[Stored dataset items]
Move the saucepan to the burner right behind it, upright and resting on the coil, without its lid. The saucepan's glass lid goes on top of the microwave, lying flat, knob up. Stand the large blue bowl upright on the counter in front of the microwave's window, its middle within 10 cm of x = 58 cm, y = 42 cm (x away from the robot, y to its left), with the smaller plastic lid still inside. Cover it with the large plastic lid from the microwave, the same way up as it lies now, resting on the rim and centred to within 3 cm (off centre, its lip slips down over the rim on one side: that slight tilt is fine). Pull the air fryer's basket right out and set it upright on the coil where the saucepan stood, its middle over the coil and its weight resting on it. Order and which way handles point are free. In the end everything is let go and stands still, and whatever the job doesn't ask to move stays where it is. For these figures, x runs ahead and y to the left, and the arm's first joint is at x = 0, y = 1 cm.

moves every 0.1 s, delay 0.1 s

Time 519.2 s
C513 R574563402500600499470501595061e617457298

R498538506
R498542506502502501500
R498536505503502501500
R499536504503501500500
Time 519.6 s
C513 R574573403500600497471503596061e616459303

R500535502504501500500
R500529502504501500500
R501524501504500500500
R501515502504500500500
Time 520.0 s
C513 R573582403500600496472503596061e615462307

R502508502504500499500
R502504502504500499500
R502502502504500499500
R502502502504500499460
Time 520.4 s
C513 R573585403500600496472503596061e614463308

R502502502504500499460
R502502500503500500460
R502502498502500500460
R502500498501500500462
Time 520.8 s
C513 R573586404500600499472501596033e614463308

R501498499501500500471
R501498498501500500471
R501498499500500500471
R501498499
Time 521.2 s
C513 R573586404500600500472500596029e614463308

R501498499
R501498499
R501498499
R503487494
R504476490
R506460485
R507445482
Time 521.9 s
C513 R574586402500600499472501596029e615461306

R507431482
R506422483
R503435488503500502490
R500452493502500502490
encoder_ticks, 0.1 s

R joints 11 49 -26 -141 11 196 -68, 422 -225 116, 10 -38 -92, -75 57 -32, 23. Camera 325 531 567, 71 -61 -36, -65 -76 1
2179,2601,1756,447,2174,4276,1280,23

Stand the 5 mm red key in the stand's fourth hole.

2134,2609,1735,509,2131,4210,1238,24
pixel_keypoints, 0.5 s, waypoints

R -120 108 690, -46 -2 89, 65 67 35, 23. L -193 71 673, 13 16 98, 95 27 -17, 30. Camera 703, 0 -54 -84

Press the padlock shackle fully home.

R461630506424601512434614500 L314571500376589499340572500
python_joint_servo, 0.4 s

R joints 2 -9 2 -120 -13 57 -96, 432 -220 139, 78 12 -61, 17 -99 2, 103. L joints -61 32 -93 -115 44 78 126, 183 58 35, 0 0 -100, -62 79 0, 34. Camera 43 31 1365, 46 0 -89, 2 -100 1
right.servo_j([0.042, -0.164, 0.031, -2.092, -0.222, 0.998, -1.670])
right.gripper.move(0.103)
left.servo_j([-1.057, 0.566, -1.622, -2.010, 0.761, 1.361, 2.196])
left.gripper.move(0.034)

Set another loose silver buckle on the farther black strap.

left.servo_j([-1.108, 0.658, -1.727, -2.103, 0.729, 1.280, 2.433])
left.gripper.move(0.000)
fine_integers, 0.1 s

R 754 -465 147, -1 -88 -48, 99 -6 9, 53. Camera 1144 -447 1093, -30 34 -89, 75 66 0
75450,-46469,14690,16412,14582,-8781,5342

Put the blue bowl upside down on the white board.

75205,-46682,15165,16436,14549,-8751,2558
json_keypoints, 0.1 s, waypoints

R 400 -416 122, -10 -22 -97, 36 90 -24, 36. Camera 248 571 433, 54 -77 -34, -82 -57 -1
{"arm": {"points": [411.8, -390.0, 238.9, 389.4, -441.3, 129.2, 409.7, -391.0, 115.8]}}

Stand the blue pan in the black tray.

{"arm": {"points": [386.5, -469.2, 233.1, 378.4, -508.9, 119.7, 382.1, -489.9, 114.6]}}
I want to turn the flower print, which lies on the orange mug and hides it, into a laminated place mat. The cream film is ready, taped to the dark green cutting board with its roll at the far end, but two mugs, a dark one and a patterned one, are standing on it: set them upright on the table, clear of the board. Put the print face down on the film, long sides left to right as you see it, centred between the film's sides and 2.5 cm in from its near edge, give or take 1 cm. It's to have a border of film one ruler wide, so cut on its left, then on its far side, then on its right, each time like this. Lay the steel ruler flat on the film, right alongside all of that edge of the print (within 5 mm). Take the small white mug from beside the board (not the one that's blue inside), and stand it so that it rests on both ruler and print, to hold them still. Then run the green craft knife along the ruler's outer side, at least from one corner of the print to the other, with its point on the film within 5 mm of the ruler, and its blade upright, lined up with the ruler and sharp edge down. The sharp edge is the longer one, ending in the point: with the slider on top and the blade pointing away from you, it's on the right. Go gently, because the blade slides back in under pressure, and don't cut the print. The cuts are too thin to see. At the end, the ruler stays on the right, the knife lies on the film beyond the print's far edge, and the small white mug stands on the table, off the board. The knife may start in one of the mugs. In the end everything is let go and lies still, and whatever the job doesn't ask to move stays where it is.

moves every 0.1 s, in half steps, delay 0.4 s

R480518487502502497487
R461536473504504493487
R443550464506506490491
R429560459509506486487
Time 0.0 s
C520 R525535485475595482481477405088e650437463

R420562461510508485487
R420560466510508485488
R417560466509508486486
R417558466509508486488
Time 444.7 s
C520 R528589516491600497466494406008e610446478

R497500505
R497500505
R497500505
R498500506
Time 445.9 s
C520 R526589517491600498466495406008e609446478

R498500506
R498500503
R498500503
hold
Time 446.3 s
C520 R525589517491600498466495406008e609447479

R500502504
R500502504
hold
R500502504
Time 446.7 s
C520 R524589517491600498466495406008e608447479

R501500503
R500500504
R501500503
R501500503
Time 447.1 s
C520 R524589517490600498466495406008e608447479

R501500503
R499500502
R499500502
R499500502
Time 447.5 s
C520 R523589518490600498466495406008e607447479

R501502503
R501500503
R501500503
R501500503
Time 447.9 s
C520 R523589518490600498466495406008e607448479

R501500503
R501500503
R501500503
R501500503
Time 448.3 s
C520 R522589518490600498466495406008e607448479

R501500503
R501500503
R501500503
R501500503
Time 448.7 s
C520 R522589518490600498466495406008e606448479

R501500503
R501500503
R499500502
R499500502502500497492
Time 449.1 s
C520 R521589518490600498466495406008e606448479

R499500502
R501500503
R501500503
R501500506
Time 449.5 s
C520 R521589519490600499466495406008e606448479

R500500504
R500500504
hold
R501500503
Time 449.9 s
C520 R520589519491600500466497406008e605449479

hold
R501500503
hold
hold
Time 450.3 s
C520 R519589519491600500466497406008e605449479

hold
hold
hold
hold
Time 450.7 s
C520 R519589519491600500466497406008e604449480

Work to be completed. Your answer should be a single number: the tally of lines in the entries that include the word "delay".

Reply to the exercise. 2